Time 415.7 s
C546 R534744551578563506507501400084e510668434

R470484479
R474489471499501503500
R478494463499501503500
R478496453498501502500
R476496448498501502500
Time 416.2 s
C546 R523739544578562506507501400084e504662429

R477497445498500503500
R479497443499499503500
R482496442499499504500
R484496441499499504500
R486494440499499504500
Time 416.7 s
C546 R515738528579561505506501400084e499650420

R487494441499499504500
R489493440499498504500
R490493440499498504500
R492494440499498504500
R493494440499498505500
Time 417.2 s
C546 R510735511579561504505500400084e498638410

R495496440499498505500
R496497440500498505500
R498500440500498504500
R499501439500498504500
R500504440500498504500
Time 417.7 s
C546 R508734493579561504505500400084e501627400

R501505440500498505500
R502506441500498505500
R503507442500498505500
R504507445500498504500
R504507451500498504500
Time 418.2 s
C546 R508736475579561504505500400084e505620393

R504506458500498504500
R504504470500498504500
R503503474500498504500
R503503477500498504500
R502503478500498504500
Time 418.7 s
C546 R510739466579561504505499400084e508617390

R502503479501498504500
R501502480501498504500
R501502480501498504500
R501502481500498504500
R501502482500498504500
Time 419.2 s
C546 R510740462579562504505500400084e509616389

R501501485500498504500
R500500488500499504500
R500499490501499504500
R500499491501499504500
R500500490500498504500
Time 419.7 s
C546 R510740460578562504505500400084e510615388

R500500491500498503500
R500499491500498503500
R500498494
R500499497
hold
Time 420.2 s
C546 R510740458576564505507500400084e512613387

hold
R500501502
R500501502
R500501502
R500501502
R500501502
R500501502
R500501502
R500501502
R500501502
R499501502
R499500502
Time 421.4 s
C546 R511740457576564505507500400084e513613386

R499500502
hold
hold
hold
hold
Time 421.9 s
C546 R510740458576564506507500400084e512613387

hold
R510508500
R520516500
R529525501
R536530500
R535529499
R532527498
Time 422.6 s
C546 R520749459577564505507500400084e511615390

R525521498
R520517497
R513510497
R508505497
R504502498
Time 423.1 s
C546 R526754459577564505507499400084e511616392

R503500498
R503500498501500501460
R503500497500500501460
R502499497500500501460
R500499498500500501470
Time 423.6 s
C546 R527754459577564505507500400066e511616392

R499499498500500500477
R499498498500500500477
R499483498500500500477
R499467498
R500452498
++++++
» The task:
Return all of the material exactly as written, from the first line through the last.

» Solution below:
Time 415.7 s
C546 R534744551578563506507501400084e510668434

R470484479
R474489471499501503500
R478494463499501503500
R478496453498501502500
R476496448498501502500
Time 416.2 s
C546 R523739544578562506507501400084e504662429

R477497445498500503500
R479497443499499503500
R482496442499499504500
R484496441499499504500
R486494440499499504500
Time 416.7 s
C546 R515738528579561505506501400084e499650420

R487494441499499504500
R489493440499498504500
R490493440499498504500
R492494440499498504500
R493494440499498505500
Time 417.2 s
C546 R510735511579561504505500400084e498638410

R495496440499498505500
R496497440500498505500
R498500440500498504500
R499501439500498504500
R500504440500498504500
Time 417.7 s
C546 R508734493579561504505500400084e501627400

R501505440500498505500
R502506441500498505500
R503507442500498505500
R504507445500498504500
R504507451500498504500
Time 418.2 s
C546 R508736475579561504505500400084e505620393

R504506458500498504500
R504504470500498504500
R503503474500498504500
R503503477500498504500
R502503478500498504500
Time 418.7 s
C546 R510739466579561504505499400084e508617390

R502503479501498504500
R501502480501498504500
R501502480501498504500
R501502481500498504500
R501502482500498504500
Time 419.2 s
C546 R510740462579562504505500400084e509616389

R501501485500498504500
R500500488500499504500
R500499490501499504500
R500499491501499504500
R500500490500498504500
Time 419.7 s
C546 R510740460578562504505500400084e510615388

R500500491500498503500
R500499491500498503500
R500498494
R500499497
hold
Time 420.2 s
C546 R510740458576564505507500400084e512613387

hold
R500501502
R500501502
R500501502
R500501502
R500501502
R500501502
R500501502
R500501502
R500501502
R499501502
R499500502
Time 421.4 s
C546 R511740457576564505507500400084e513613386

R499500502
hold
hold
hold
hold
Time 421.9 s
C546 R510740458576564506507500400084e512613387

hold
R510508500
R520516500
R529525501
R536530500
R535529499
R532527498
Time 422.6 s
C546 R520749459577564505507500400084e511615390

R525521498
R520517497
R513510497
R508505497
R504502498
Time 423.1 s
C546 R526754459577564505507499400084e511616392

R503500498
R503500498501500501460
R503500497500500501460
R502499497500500501460
R500499498500500501470
Time 423.6 s
C546 R527754459577564505507500400066e511616392

R499499498500500500477
R499498498500500500477
R499483498500500500477
R499467498
R500452498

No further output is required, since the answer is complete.